The leading cause of antibiotic resistance-associated death in the US is the Gram-positive pathogen Staphylococcus aureus. Many antibiotics used to treat S. aureus, including the beta-lactams, target biogenesis of the essential peptidoglycan (PG) cell wall, predominantly by inhibiting the PG synthases. As beta-lactam resistance spreads, it is important to identify new antibiotic targets. Other enzymes involved in building PG, including the PG hydrolases, serve as promising candidates due to their importance for fitness, virulence, and antibiotic resistance. Given the potentially destructive nature of hydrolytic enzymes, they must be carefully regulated; disrupting their regulation is another antibiotic strategy. Mechanisms of hydrolase regulation are just beginning to be understood. Our lab has recently identified two direct protein regulators of hydrolases in S. aureus. Mutant strains of either of these complexes have growth and virulence defects, and they are particularly sensitive to the beta-lactam oxacillin. They are thus potential targets for beta-lactam re-sensitizing agents.
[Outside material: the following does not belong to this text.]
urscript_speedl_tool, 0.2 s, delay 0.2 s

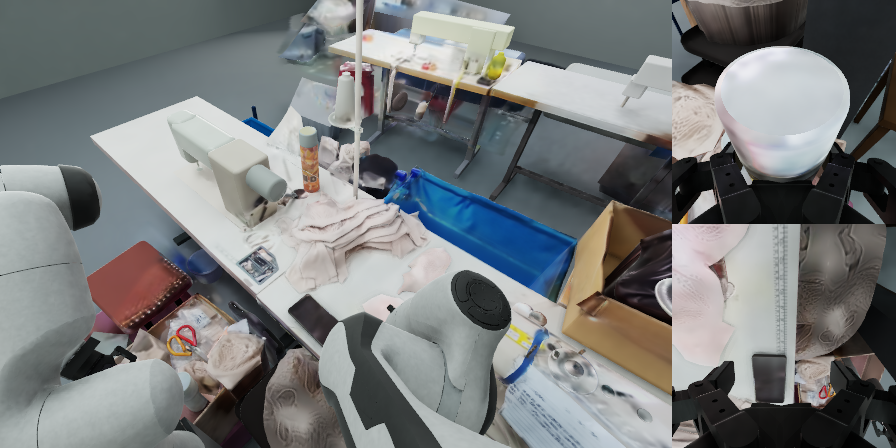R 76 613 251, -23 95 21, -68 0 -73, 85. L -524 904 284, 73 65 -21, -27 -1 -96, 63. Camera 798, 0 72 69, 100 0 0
The first regulator identified is ActH, which activates the amidase LytH. LytH-ActH cleaves stem peptides to control availability of PG substrates, regulating where new PG is made around the cell. The second, SpdC, controls the product distribution of the glucosaminidase SagB. In unpublished work, we propose that SagB-SpdC acts as a PG release factor, cleaving nascent PG strands to separate them from the membrane and allow their incorporation into the cell wall matrix. These regulators are each the first of their kind, and preliminary bioinformatic analyses suggest similar complexes exist in other bacteria. Furthermore, ActH and SpdC resemble the rhomboid and CAAX proteases respectively, but their hydrolase-regulating functions do not require protease activity. These regulator roles are novel functions for these ubiquitous families of proteins. The overarching goal of the proposed research is to uncover the mechanisms by which these regulators act and to identify additional enzymes that function as peptidoglycan release factors. These advances will reveal new therapeutic avenues to kill resistant bacteria.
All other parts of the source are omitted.